Yes, let me reword that

RussellSpitzer · 2024-10-22T16:40:02Z

@rdblue
@nastra
@sumedhsakdeo
@flyrain
@stevenzwu
@wgtmac
@aokolnychyi
@ashvina
@amogh-jahagirdar

Ping everyone, we've had the vote on the Mailing list and I'd like to wrap this up and merge soon if possible. Please ping with any additional feedback

rdblue · 2024-10-22T23:44:30Z

+1 to merge this since the vote has passed. We can do minor cleanup as we go right?

amogh-jahagirdar

I'm good with the spec definition here as is, if there's stylistic/formatting cleanup we could do follow ups.

sumedhsakdeo

Thanks @RussellSpitzer for a very clear description of updates to the spec for row lineage. It looks great! Left some questions for my clarifications.

sumedhsakdeo · 2024-10-23T05:35:25Z

+
+When a row is added or modified, the `_last_updated_sequence_number` field is set to `null` so that it is inherited when reading. Similarly, the `_row_id` field for an added row is set to `null` and assigned when reading.
+
+A data file with only new rows for the table may omit the `_last_updated_sequence_number` and `_row_id`. If the columns are missing, readers should treat both columns as if they exist and are set to null for all rows.

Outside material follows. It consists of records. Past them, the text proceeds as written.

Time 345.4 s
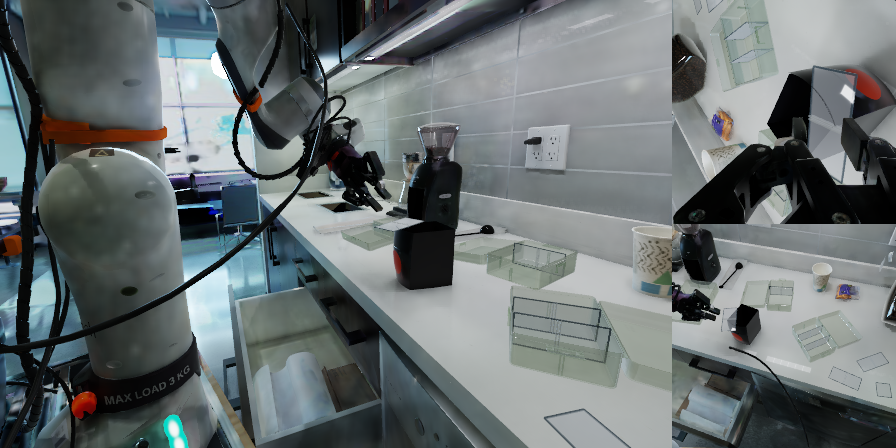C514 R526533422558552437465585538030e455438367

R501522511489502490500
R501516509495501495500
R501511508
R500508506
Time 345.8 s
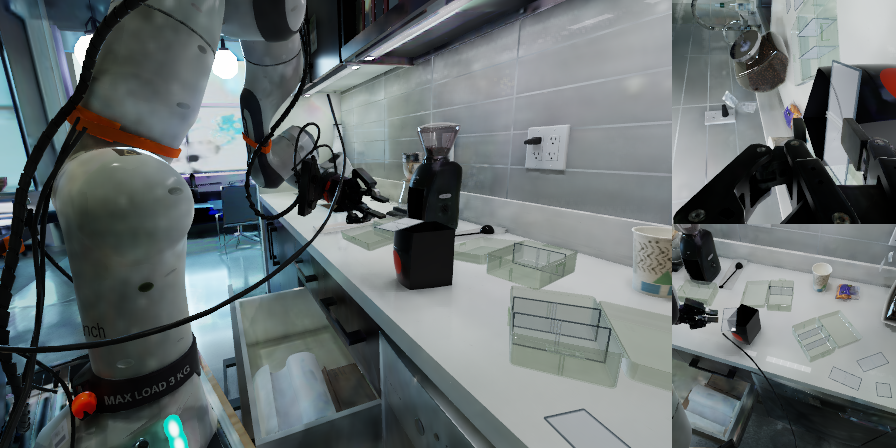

readers should treat both columns as if they exist and are set to null for all rows

Clarifying, if we are also saying here, that _last_updated_sequence_number and _row_id are reserved column names in a table created with v3 spec.

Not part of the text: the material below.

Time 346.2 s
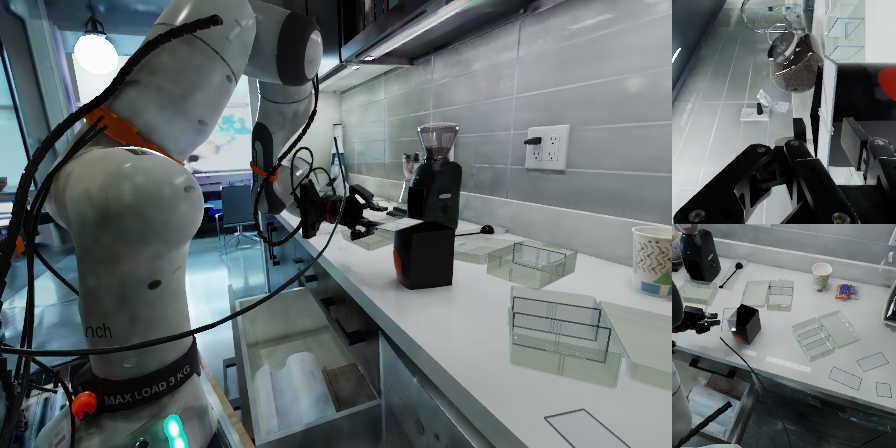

There are no reserved column names, only IDs. And this does update the table of reserved IDs.

sumedhsakdeo · 2024-10-23T05:53:36Z

+
+Values for `_row_id` and `_last_updated_sequence_number` are either read from the data file or assigned at read time. As a result on read, rows in a table always have non-null values for these fields when lineage is enabled.
+
+When an existing row is moved to a different data file for any reason, writers are required to write `_row_id` and `_last_updated_sequence_number` according to the following rules:


When a user does INSERT OVERWRITE of an entire partition / table, some rows might be overwritten implicitly, as the operation is not copy-on-write, unlike MERGE INTO or UPDATE. For such cases, are we saying the rows are treated as new rows, and existing row _row_id or _last_updated_sequence_number will not be carried forward?

Yes. INSERT OVERWRITE is an INSERT and the rows should be treated as new rows.

I know there are cases here where users have historically built patterns around INSERT OVERWRITE when MERGE was not available. For example, the read-union-overwrite pattern was heavily used at Netflix to add new data to existing partitions. The problem is that engines can't detect the intent and carry row information through. These patterns also can't be optimized by engines, so I think the best choice is to use the INSERT semantics here.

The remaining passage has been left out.